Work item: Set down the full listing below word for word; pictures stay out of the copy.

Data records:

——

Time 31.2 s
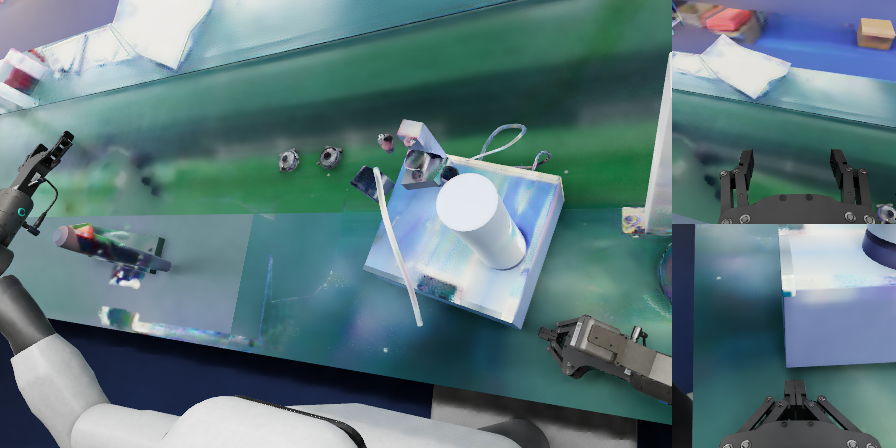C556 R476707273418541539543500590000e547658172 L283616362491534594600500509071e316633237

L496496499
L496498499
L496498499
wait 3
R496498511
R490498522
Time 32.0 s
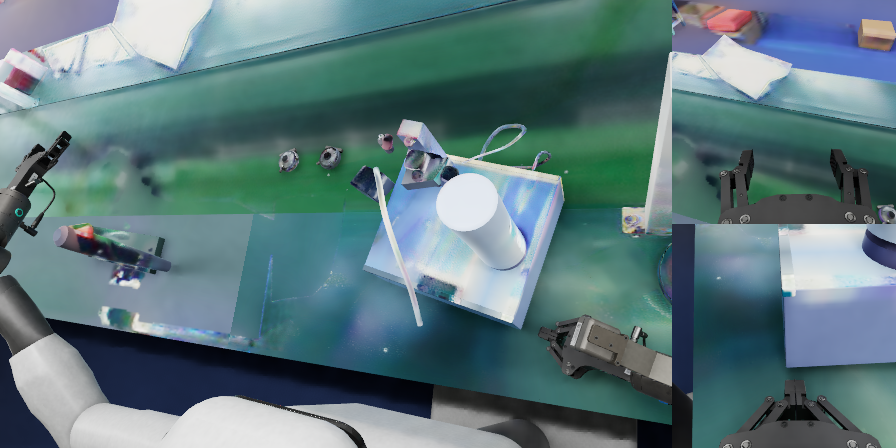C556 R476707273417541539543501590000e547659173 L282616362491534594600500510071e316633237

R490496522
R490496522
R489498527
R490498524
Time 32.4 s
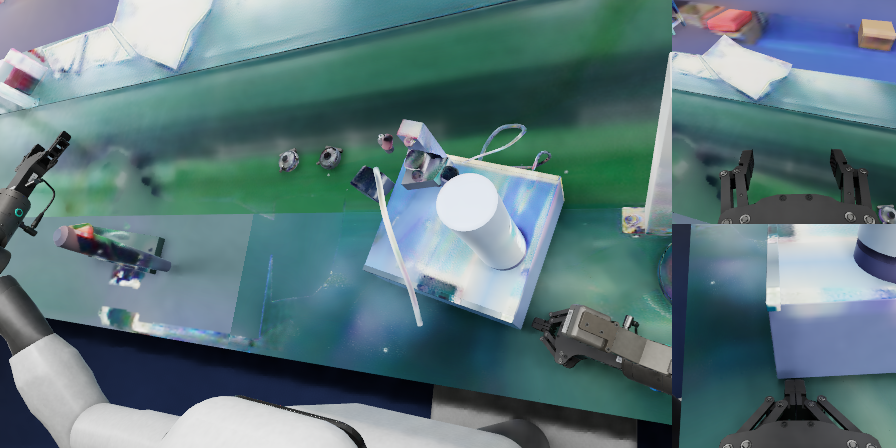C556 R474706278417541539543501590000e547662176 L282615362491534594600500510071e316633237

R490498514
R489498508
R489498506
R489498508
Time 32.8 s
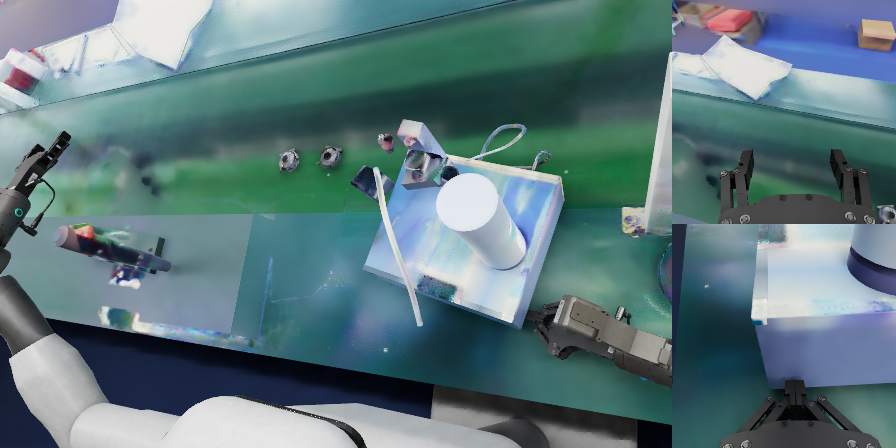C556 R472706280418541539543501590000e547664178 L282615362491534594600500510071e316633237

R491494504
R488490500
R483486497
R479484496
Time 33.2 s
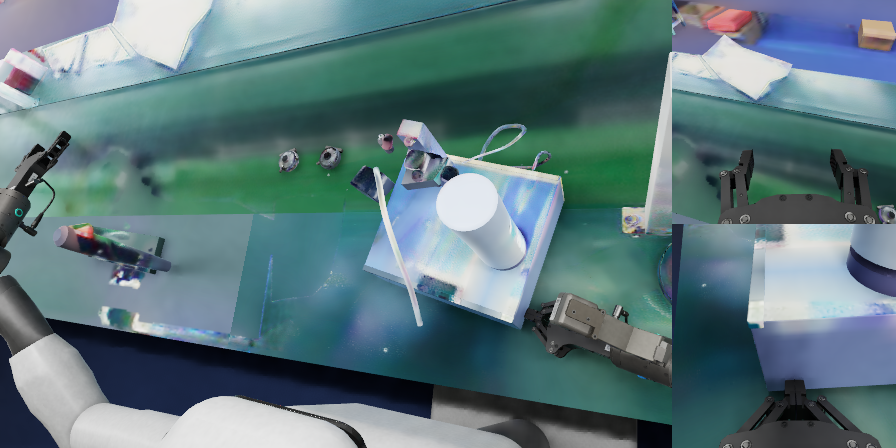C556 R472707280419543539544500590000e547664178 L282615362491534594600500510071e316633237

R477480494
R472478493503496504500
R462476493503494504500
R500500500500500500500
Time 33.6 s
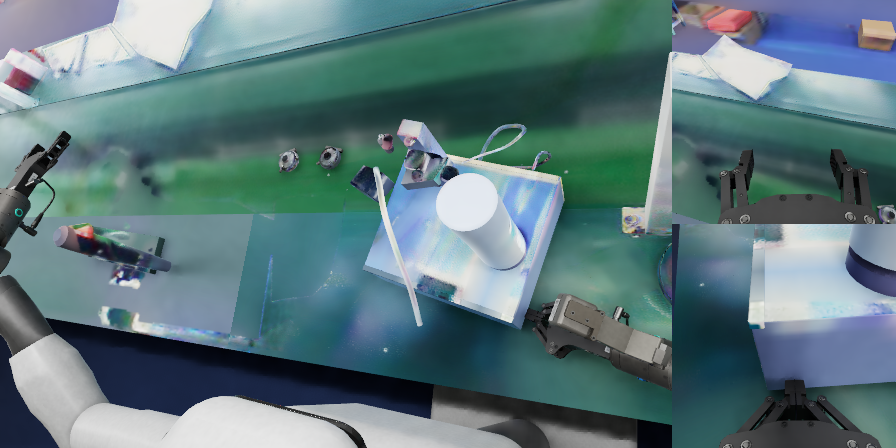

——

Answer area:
Time 31.2 s
C556 R476707273418541539543500590000e547658172 L283616362491534594600500509071e316633237

L496496499
L496498499
L496498499
wait 3
R496498511
R490498522
Time 32.0 s
C556 R476707273417541539543501590000e547659173 L282616362491534594600500510071e316633237

R490496522
R490496522
R489498527
R490498524
Time 32.4 s
C556 R474706278417541539543501590000e547662176 L282615362491534594600500510071e316633237

R490498514
R489498508
R489498506
R489498508
Time 32.8 s
C556 R472706280418541539543501590000e547664178 L282615362491534594600500510071e316633237

R491494504
R488490500
R483486497
R479484496
Time 33.2 s
C556 R472707280419543539544500590000e547664178 L282615362491534594600500510071e316633237

R477480494
R472478493503496504500
R462476493503494504500
R500500500500500500500
Time 33.6 s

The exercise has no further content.